優しさの輪郭
「黒木さん、ちょっと手伝ってもらえますか?」
柔らかな声に振り返ると、白絹透が書類の束を抱えて立っていた。
グレーのシャツにスーツのジャケット。髪は整えられ、眼鏡の奥の瞳はいつものように優しげだった。
「はい、すぐにお伺いします」
会議室へ向かう短い廊下を歩きながら、いばらは内心、少し緊張していた。
白絹と二人きりになると、空気が変わる。
それは決して不快なものではない。むしろ、居心地が良いとすら感じるほどに、彼は丁寧で、穏やかだった。
「最近、どうですか? 眠れていますか?」
突然、そう問われてドキリとする。
「……どうして、そんなことを?」
「なんとなく。少し疲れて見えたから。僕は、部下の様子を気にかけるのが仕事ですからね」
白絹は笑いながらそう言ったが、いばらはその“気づき”が少し、深すぎるように思った。
(私のこと、どこまで見えてるんだろう)
会議室では資料整理の手伝いをしながら、静かに時間が過ぎていった。
会話は必要最低限で、けれど心地よい沈黙が流れていた。
白絹は、机の上のファイルを並べながらふと、こんなことを口にした。
「記憶って、不思議ですよね。知らないはずなのに“懐かしい”と感じることがある。
まるで、前にも同じ場所にいたような気がする――そんな感覚、ありませんか?」
一瞬、手が止まった。
「……あります。

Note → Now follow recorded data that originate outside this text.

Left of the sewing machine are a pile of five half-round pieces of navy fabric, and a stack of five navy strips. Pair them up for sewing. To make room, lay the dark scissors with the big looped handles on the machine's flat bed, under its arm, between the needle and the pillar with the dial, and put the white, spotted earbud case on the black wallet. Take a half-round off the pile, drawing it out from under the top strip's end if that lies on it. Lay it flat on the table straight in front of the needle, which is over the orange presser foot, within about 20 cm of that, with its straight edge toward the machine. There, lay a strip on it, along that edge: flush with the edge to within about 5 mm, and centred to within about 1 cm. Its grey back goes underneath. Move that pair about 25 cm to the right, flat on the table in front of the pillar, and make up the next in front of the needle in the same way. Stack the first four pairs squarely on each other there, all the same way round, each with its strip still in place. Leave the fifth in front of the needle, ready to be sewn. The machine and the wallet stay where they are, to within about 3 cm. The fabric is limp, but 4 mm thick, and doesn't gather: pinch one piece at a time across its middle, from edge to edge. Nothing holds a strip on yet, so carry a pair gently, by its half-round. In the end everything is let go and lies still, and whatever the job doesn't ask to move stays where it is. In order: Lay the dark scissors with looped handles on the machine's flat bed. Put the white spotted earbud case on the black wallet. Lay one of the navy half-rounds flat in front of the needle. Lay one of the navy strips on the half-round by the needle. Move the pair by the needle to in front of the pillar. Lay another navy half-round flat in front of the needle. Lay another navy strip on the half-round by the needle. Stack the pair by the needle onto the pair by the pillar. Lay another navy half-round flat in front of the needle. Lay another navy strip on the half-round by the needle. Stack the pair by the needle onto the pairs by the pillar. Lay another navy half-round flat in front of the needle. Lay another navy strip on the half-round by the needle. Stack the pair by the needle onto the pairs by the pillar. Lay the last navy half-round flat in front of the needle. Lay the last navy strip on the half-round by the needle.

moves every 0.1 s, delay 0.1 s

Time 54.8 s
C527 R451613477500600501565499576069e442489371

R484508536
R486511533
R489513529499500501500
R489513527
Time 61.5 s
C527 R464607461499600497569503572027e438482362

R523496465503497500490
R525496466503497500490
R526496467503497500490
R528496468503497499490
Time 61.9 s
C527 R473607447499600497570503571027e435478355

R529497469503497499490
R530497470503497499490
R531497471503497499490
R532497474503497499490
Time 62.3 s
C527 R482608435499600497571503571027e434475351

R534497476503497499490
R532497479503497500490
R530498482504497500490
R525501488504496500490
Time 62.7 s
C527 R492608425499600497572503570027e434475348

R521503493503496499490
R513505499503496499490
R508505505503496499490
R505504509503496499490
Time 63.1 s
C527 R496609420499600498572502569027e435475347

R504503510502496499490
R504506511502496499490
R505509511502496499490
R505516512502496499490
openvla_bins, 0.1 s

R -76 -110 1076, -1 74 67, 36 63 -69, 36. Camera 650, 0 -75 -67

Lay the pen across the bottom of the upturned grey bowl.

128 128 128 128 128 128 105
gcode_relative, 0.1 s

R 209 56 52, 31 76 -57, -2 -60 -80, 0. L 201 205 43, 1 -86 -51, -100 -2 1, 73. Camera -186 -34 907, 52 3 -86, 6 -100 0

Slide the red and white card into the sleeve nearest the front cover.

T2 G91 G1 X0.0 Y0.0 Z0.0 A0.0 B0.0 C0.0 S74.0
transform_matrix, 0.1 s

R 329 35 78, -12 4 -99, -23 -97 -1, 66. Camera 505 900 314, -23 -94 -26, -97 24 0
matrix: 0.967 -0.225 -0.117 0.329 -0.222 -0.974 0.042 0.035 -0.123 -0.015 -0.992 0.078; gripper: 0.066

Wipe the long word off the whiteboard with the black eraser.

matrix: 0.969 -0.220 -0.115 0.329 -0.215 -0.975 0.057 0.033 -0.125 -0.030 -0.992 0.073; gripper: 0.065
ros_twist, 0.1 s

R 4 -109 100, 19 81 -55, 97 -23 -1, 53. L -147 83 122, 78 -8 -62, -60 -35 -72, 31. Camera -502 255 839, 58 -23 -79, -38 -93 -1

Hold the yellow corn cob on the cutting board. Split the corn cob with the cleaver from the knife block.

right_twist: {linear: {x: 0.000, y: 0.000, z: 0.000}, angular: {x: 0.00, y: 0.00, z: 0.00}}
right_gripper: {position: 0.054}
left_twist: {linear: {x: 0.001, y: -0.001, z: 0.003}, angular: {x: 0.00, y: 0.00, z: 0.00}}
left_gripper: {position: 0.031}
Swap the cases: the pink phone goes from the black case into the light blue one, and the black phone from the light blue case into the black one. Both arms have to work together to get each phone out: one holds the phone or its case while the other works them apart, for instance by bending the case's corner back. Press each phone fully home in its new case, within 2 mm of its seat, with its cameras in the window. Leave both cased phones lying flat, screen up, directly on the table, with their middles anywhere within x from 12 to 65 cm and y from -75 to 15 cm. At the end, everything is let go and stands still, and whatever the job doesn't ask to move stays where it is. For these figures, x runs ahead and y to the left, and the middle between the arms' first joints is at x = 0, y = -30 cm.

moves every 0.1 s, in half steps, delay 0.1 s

最近、よく……」
「やっぱり」
白絹の声には、どこか安堵が混じっていた。
「そういう感覚は、大事にした方がいい。記憶は、君の内側で何かを訴えようとしているかもしれない」
まるで、私の“奥”にあるものを知っているかのように。
(……この人は、どうして私にそこまで言うの?)
笑顔の奥に、何かがある気がした。
けれど、何が“違和感”なのか、はっきりとはつかめない。
ただ――
彼が“優しすぎる”ことに、どこか無意識で身構えてしまう自分がいた。
その夜、木漏れ日荘の通路で、椎葉楓とすれ違った。
「……あ、こんばんは」
「……こんばんは」
ほんの短い挨拶。
けれど、いばらの顔を見た楓の目が、一瞬わずかに細められた。
「……何かあった?」
「え?」
「……疲れてる、ように見えたから」
言葉数は少ないのに、核心だけを突いてくるような声だった。
「……ちょっと、会社で、考えごとをしていて」
楓はそれ以上何も聞かず、ただ一度だけ「そうですか」と頷いた。
でもその目は、白絹に向けたのとはまるで違う、安心を与えてくれるまなざしだった。
(なぜだろう……)
椎葉さんの前では、張っていた糸がふっと緩む。
何かあった時、言葉よりも先に、空気で気づいてくれる――
そういう人なのだ。
その夜、夢は見なかった。
けれど、胸の奥に残っていたのは、白絹が言った言葉の余韻。
――「記憶は、君の内側で何かを訴えようとしている」
それは、呼びかけなのか。
それとも、目覚めへの合図なのか。
答えはまだ、静かに眠っている。